A proper leftist, which I am not, would probably chalk this up to “false consciousness,” and that’s certainly part of the equation, but I think other psychological forces are at play. Members of dominant groups who feel short-changed have powerful incentives to blame “outsiders” rather than the higher-status members of their own group. A direct comparison risks leading to the conclusion that they are somehow inadequate, that other people are better at the game of being straight white males. Resentment of women or minorities is psychologically safer, and the nagging feeling that the game is rigged can be laid at their feet. This leads people to adopt the language of oppression in ways that often sound ludicrous coming from a member of the ostensible majority. But the feelings of resentment are often genuine and even justified, albeit directed at the wrong targets. The game is rigged, but the casino is not owned by women or African-Americans or gay people. It’s owned by the straight white males whose taxes you want to cut.

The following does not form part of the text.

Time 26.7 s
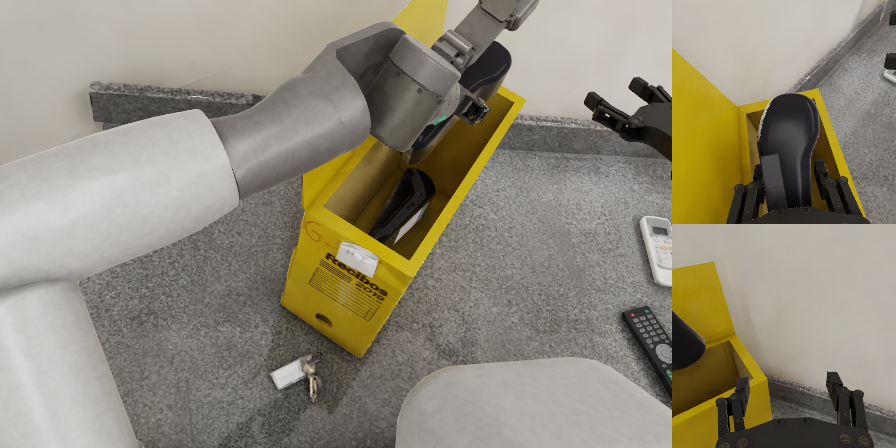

Compounding the problem, various forms of information bias converge to make minority groups seem much more powerful and threatening than they are, or at least to make resentment fantasies somewhat plausible. When we look at the progress achieved by African-Americans or LGBT Americans or women, we are — consciously or unconsciously — bracketing those groups and comparing their current status to their former status, rather than assessing their status relative to society as a whole. So during the backlash that occurred after the great victories of the civil rights movement in the 1960s, some white Americans genuinely felt that African-Americans must have immense political power, since they were able to get the U.S. Congress to declare that they had the same rights white Americans had taken for granted for 200 years.

Compared to the status of a gay man in 1960 or 1980 or even 2000, my own legal rights are vastly more expansive. My home state is no longer allowed to criminalize my sexuality. Many states expressly protect me from employment discrimination. I can legally marry my spouse in nine states and the District of Columbia. Those were hard-fought, hard-won victories, and I am grateful for them. And viewed narrowly, the progress is almost astonishing. This narrow view is why the lawyers defending the Defense of Marriage Act could declare to the Supreme Court with a straight face that “gays and lesbians are one of the most influential, best-connected, best-funded and best-organized interest groups in modern politics, and have attained more legislative victories, political power and popular favor in less time than virtually any other group in American history.” (I have a suggestion for anti-gay bigots trying to sound reasonable: don’t use “gays” as a noun).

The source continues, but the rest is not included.